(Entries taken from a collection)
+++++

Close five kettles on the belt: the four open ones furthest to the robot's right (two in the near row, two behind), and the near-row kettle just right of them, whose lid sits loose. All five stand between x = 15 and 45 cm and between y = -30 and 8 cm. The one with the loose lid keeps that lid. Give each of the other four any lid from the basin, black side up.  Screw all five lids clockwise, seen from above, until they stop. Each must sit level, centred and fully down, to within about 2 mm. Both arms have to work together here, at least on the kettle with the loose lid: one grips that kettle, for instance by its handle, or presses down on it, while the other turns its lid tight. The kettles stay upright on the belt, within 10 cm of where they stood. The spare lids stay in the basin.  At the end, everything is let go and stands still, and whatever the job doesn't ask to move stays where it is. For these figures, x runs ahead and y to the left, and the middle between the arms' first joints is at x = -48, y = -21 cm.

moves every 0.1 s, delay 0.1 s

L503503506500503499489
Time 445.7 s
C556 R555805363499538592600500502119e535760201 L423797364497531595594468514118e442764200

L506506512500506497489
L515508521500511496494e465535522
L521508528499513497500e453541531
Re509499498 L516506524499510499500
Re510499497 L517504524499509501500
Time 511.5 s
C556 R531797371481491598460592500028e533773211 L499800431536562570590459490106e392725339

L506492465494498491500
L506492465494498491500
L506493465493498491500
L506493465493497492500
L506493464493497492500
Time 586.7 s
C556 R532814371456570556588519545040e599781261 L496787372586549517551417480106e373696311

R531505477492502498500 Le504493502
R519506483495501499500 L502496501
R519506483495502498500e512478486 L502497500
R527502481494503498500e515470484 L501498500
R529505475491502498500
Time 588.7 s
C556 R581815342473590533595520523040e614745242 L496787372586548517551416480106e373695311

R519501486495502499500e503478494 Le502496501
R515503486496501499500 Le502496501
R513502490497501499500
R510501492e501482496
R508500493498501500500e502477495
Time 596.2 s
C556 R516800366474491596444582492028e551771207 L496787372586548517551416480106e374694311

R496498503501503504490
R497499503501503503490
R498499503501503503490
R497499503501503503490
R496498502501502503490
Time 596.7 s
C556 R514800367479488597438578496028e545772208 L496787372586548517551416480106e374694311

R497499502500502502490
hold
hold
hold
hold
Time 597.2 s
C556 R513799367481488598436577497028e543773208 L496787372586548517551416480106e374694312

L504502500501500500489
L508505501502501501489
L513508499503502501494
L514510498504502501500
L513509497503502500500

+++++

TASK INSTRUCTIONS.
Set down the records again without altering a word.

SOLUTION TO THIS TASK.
Close five kettles on the belt: the four open ones furthest to the robot's right (two in the near row, two behind), and the near-row kettle just right of them, whose lid sits loose. All five stand between x = 15 and 45 cm and between y = -30 and 8 cm. The one with the loose lid keeps that lid. Give each of the other four any lid from the basin, black side up.  Screw all five lids clockwise, seen from above, until they stop. Each must sit level, centred and fully down, to within about 2 mm. Both arms have to work together here, at least on the kettle with the loose lid: one grips that kettle, for instance by its handle, or presses down on it, while the other turns its lid tight. The kettles stay upright on the belt, within 10 cm of where they stood. The spare lids stay in the basin.  At the end, everything is let go and stands still, and whatever the job doesn't ask to move stays where it is. For these figures, x runs ahead and y to the left, and the middle between the arms' first joints is at x = -48, y = -21 cm.

moves every 0.1 s, delay 0.1 s

L503503506500503499489
Time 445.7 s
C556 R555805363499538592600500502119e535760201 L423797364497531595594468514118e442764200

L506506512500506497489
L515508521500511496494e465535522
L521508528499513497500e453541531
Re509499498 L516506524499510499500
Re510499497 L517504524499509501500
Time 511.5 s
C556 R531797371481491598460592500028e533773211 L499800431536562570590459490106e392725339

L506492465494498491500
L506492465494498491500
L506493465493498491500
L506493465493497492500
L506493464493497492500
Time 586.7 s
C556 R532814371456570556588519545040e599781261 L496787372586549517551417480106e373696311

R531505477492502498500 Le504493502
R519506483495501499500 L502496501
R519506483495502498500e512478486 L502497500
R527502481494503498500e515470484 L501498500
R529505475491502498500
Time 588.7 s
C556 R581815342473590533595520523040e614745242 L496787372586548517551416480106e373695311

R519501486495502499500e503478494 Le502496501
R515503486496501499500 Le502496501
R513502490497501499500
R510501492e501482496
R508500493498501500500e502477495
Time 596.2 s
C556 R516800366474491596444582492028e551771207 L496787372586548517551416480106e374694311

R496498503501503504490
R497499503501503503490
R498499503501503503490
R497499503501503503490
R496498502501502503490
Time 596.7 s
C556 R514800367479488597438578496028e545772208 L496787372586548517551416480106e374694311

R497499502500502502490
hold
hold
hold
hold
Time 597.2 s
C556 R513799367481488598436577497028e543773208 L496787372586548517551416480106e374694312

L504502500501500500489
L508505501502501501489
L513508499503502501494
L514510498504502501500
L513509497503502500500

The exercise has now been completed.